At this point, the waitress brings our order. Here the cuisine is Mediterranean, with seafood and grilled fish being one of their specialities. I had octopus salad, with fresh rucola while Louise had spaghetti alle vongole.

As we eat, the topic turns to sports.

With a father so involved with a football team, it seemed inevitable that Louise too would love the game.
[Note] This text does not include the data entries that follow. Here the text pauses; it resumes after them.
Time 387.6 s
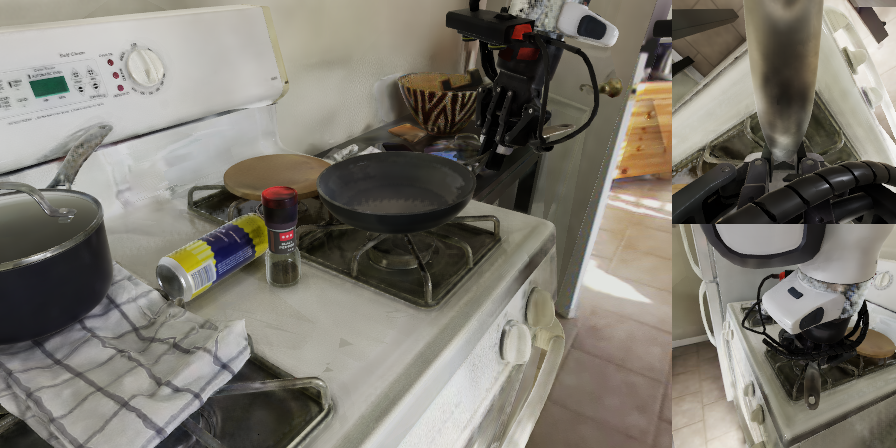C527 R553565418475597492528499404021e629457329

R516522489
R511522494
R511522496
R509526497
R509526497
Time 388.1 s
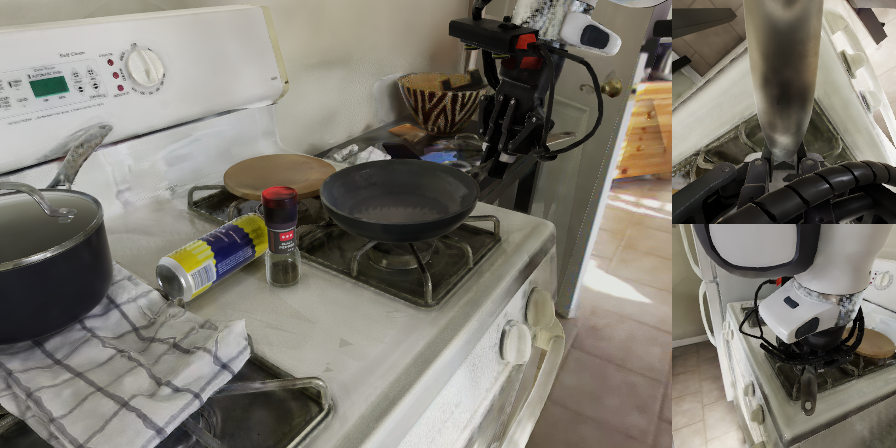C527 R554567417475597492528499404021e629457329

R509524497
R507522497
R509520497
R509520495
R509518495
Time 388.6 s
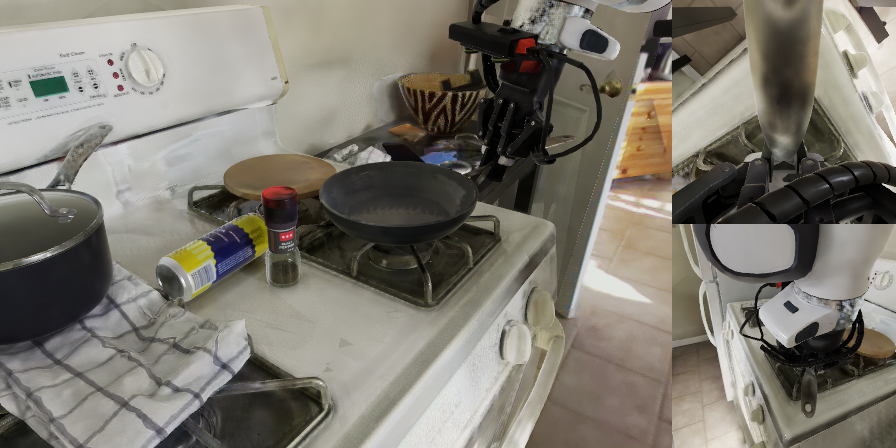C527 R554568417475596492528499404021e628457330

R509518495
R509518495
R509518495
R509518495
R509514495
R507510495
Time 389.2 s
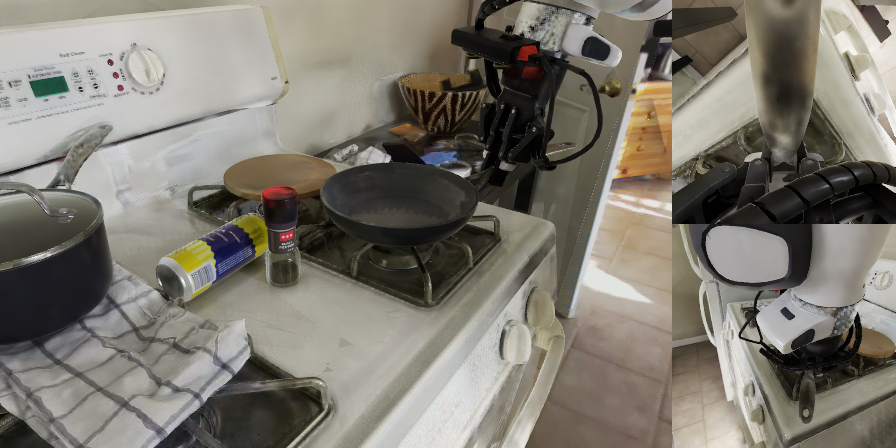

She is as conversant and knowledgeable about football as any diehard supporter and would often go to watch the matches. This meant she was a natural choice to co-present a sports programme, making her one of the first women to do so.

“I’m not presumptuous and I wouldn’t have accepted unless I felt confident in the subject. If I am in doubt, I just won’t say anything, because I’m aware of my limitations. That’s why I wouldn’t agree to do a discussion programme, because I know I don’t have time to do the required research.”

Reading the news also requires very different skills to the light-hearted programmes she usually presents. With a shudder she remembers one of her worse TV mistakes when she was still on Xandir Malta.

“When Carmen Spiteri resigned, I inadvertently said Carmen Sant, not once but three times! They were waving and showing me cards to correct my mistake and I didn’t even know I had said it. I couldn’t understand what they were on about! I think that must have been my worse experience on air. When they told me, I couldn’t believe it. After the news I had to go back on air to apologise and correct the mistake. You can imagine the tension, especially in those days.”

Louise had a chance to see what a big production was like when she co-presented Giochi senza Frontiere.

“There was Italian presenter, Simona Tagli, as well, and she had about 20 people running around doing her hair and make-up, plus she had someone coaching her on what she should say. It took her about 10 takes before she got it right, so in comparison, with our limited resources and considering that Maltese presenters do everything ourselves, I think we do pretty well.”

Louise will definitely be back on our screens in October, but the project she is most looking forward to involves her other love, fashion.

“My sister has a shop and I’m going to take part of it to sell my own line of clothes. It has always been my dream, even though these days I can’t wear what I like any more!

“Lately people have been asking me if I’m pregnant. I know I’m not as thin as I used to be, but the camera really puts on weight especially if they film you from a certain angle. I look three times as big as I really am and if they show me in close-up I think: “My God, my face took up the whole screen!’ I think you have to be a size six to look good,” she sighs.